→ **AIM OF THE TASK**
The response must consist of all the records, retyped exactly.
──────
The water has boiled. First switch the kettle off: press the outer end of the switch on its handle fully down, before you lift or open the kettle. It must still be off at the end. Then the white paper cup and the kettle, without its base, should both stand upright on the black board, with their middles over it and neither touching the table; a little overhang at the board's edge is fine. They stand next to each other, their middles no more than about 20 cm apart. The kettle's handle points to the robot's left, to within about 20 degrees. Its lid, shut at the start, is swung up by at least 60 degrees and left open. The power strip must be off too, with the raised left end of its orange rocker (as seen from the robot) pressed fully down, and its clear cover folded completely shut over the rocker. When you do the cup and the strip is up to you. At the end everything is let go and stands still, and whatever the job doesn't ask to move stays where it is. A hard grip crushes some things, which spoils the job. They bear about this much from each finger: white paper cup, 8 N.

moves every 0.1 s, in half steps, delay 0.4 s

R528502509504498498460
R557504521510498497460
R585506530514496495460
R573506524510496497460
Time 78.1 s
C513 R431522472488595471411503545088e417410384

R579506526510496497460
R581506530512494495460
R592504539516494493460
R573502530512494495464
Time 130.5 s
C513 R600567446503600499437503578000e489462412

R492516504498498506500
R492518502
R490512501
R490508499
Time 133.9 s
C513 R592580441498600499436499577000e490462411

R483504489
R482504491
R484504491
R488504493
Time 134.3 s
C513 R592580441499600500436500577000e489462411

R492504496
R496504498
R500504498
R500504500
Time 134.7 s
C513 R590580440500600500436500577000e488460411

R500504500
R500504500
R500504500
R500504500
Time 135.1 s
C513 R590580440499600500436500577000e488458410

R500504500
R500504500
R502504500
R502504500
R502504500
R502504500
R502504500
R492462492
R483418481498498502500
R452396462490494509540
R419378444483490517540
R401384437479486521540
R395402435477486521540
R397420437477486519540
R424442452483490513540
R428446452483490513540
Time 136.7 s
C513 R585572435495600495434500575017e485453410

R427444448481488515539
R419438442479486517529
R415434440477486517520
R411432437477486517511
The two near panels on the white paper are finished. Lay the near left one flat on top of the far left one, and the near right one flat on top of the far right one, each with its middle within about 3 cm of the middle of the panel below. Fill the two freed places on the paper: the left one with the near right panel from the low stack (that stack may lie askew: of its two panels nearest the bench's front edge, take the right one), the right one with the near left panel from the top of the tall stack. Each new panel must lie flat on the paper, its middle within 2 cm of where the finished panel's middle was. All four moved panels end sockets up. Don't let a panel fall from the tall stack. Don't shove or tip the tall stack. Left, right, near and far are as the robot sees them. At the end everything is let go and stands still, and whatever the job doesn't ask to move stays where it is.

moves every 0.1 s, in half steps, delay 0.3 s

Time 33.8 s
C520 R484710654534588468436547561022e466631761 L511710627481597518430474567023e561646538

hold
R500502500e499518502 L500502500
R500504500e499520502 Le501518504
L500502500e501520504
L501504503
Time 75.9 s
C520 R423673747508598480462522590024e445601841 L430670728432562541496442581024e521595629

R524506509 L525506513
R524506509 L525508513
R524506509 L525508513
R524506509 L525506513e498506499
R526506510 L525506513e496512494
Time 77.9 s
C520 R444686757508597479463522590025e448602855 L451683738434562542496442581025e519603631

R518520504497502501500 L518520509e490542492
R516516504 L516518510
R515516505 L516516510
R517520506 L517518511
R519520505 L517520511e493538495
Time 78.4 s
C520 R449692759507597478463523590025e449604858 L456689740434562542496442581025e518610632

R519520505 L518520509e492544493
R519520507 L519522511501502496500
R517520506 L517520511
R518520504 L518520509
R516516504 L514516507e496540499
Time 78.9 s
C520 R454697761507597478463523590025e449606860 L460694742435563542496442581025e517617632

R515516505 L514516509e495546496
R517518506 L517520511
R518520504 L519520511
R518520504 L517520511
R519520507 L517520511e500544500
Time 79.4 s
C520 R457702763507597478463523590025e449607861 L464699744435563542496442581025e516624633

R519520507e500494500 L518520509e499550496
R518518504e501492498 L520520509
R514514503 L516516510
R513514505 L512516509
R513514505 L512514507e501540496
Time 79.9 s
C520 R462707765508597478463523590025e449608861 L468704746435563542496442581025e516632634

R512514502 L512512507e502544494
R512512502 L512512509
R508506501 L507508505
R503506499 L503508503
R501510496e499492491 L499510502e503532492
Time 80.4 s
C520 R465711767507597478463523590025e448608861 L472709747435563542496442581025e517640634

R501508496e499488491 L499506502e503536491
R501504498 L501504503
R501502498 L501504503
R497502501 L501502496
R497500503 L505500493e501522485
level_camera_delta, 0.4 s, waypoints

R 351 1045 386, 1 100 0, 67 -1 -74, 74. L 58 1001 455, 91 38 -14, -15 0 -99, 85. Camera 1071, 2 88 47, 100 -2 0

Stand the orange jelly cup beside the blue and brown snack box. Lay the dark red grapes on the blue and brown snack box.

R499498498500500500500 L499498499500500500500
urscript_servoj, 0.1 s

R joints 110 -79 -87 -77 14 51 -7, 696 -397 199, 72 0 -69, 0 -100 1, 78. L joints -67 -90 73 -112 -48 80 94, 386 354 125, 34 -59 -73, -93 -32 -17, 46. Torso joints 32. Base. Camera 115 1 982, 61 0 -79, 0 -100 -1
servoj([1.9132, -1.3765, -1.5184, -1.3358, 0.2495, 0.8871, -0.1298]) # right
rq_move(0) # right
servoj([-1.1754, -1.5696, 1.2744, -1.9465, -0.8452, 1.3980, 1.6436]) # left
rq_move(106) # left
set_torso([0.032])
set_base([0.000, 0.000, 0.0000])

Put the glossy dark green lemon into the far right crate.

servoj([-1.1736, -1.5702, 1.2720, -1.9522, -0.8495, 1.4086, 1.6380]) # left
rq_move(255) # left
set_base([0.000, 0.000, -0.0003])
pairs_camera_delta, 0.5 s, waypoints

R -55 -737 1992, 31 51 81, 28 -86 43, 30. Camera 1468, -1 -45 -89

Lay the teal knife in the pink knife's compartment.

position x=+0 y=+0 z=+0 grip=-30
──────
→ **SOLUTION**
The water has boiled. First switch the kettle off: press the outer end of the switch on its handle fully down, before you lift or open the kettle. It must still be off at the end. Then the white paper cup and the kettle, without its base, should both stand upright on the black board, with their middles over it and neither touching the table; a little overhang at the board's edge is fine. They stand next to each other, their middles no more than about 20 cm apart. The kettle's handle points to the robot's left, to within about 20 degrees. Its lid, shut at the start, is swung up by at least 60 degrees and left open. The power strip must be off too, with the raised left end of its orange rocker (as seen from the robot) pressed fully down, and its clear cover folded completely shut over the rocker. When you do the cup and the strip is up to you. At the end everything is let go and stands still, and whatever the job doesn't ask to move stays where it is. A hard grip crushes some things, which spoils the job. They bear about this much from each finger: white paper cup, 8 N.

moves every 0.1 s, in half steps, delay 0.4 s

R528502509504498498460
R557504521510498497460
R585506530514496495460
R573506524510496497460
Time 78.1 s
C513 R431522472488595471411503545088e417410384

R579506526510496497460
R581506530512494495460
R592504539516494493460
R573502530512494495464
Time 130.5 s
C513 R600567446503600499437503578000e489462412

R492516504498498506500
R492518502
R490512501
R490508499
Time 133.9 s
C513 R592580441498600499436499577000e490462411

R483504489
R482504491
R484504491
R488504493
Time 134.3 s
C513 R592580441499600500436500577000e489462411

R492504496
R496504498
R500504498
R500504500
Time 134.7 s
C513 R590580440500600500436500577000e488460411

R500504500
R500504500
R500504500
R500504500
Time 135.1 s
C513 R590580440499600500436500577000e488458410

R500504500
R500504500
R502504500
R502504500
R502504500
R502504500
R502504500
R492462492
R483418481498498502500
R452396462490494509540
R419378444483490517540
R401384437479486521540
R395402435477486521540
R397420437477486519540
R424442452483490513540
R428446452483490513540
Time 136.7 s
C513 R585572435495600495434500575017e485453410

R427444448481488515539
R419438442479486517529
R415434440477486517520
R411432437477486517511
The two near panels on the white paper are finished. Lay the near left one flat on top of the far left one, and the near right one flat on top of the far right one, each with its middle within about 3 cm of the middle of the panel below. Fill the two freed places on the paper: the left one with the near right panel from the low stack (that stack may lie askew: of its two panels nearest the bench's front edge, take the right one), the right one with the near left panel from the top of the tall stack. Each new panel must lie flat on the paper, its middle within 2 cm of where the finished panel's middle was. All four moved panels end sockets up. Don't let a panel fall from the tall stack. Don't shove or tip the tall stack. Left, right, near and far are as the robot sees them. At the end everything is let go and stands still, and whatever the job doesn't ask to move stays where it is.

moves every 0.1 s, in half steps, delay 0.3 s

Time 33.8 s
C520 R484710654534588468436547561022e466631761 L511710627481597518430474567023e561646538

hold
R500502500e499518502 L500502500
R500504500e499520502 Le501518504
L500502500e501520504
L501504503
Time 75.9 s
C520 R423673747508598480462522590024e445601841 L430670728432562541496442581024e521595629

R524506509 L525506513
R524506509 L525508513
R524506509 L525508513
R524506509 L525506513e498506499
R526506510 L525506513e496512494
Time 77.9 s
C520 R444686757508597479463522590025e448602855 L451683738434562542496442581025e519603631

R518520504497502501500 L518520509e490542492
R516516504 L516518510
R515516505 L516516510
R517520506 L517518511
R519520505 L517520511e493538495
Time 78.4 s
C520 R449692759507597478463523590025e449604858 L456689740434562542496442581025e518610632

R519520505 L518520509e492544493
R519520507 L519522511501502496500
R517520506 L517520511
R518520504 L518520509
R516516504 L514516507e496540499
Time 78.9 s
C520 R454697761507597478463523590025e449606860 L460694742435563542496442581025e517617632

R515516505 L514516509e495546496
R517518506 L517520511
R518520504 L519520511
R518520504 L517520511
R519520507 L517520511e500544500
Time 79.4 s
C520 R457702763507597478463523590025e449607861 L464699744435563542496442581025e516624633

R519520507e500494500 L518520509e499550496
R518518504e501492498 L520520509
R514514503 L516516510
R513514505 L512516509
R513514505 L512514507e501540496
Time 79.9 s
C520 R462707765508597478463523590025e449608861 L468704746435563542496442581025e516632634

R512514502 L512512507e502544494
R512512502 L512512509
R508506501 L507508505
R503506499 L503508503
R501510496e499492491 L499510502e503532492
Time 80.4 s
C520 R465711767507597478463523590025e448608861 L472709747435563542496442581025e517640634

R501508496e499488491 L499506502e503536491
R501504498 L501504503
R501502498 L501504503
R497502501 L501502496
R497500503 L505500493e501522485
level_camera_delta, 0.4 s, waypoints

R 351 1045 386, 1 100 0, 67 -1 -74, 74. L 58 1001 455, 91 38 -14, -15 0 -99, 85. Camera 1071, 2 88 47, 100 -2 0

Stand the orange jelly cup beside the blue and brown snack box. Lay the dark red grapes on the blue and brown snack box.

R499498498500500500500 L499498499500500500500
urscript_servoj, 0.1 s

R joints 110 -79 -87 -77 14 51 -7, 696 -397 199, 72 0 -69, 0 -100 1, 78. L joints -67 -90 73 -112 -48 80 94, 386 354 125, 34 -59 -73, -93 -32 -17, 46. Torso joints 32. Base. Camera 115 1 982, 61 0 -79, 0 -100 -1
servoj([1.9132, -1.3765, -1.5184, -1.3358, 0.2495, 0.8871, -0.1298]) # right
rq_move(0) # right
servoj([-1.1754, -1.5696, 1.2744, -1.9465, -0.8452, 1.3980, 1.6436]) # left
rq_move(106) # left
set_torso([0.032])
set_base([0.000, 0.000, 0.0000])

Put the glossy dark green lemon into the far right crate.

servoj([-1.1736, -1.5702, 1.2720, -1.9522, -0.8495, 1.4086, 1.6380]) # left
rq_move(255) # left
set_base([0.000, 0.000, -0.0003])
pairs_camera_delta, 0.5 s, waypoints

R -55 -737 1992, 31 51 81, 28 -86 43, 30. Camera 1468, -1 -45 -89

Lay the teal knife in the pink knife's compartment.

position x=+0 y=+0 z=+0 grip=-30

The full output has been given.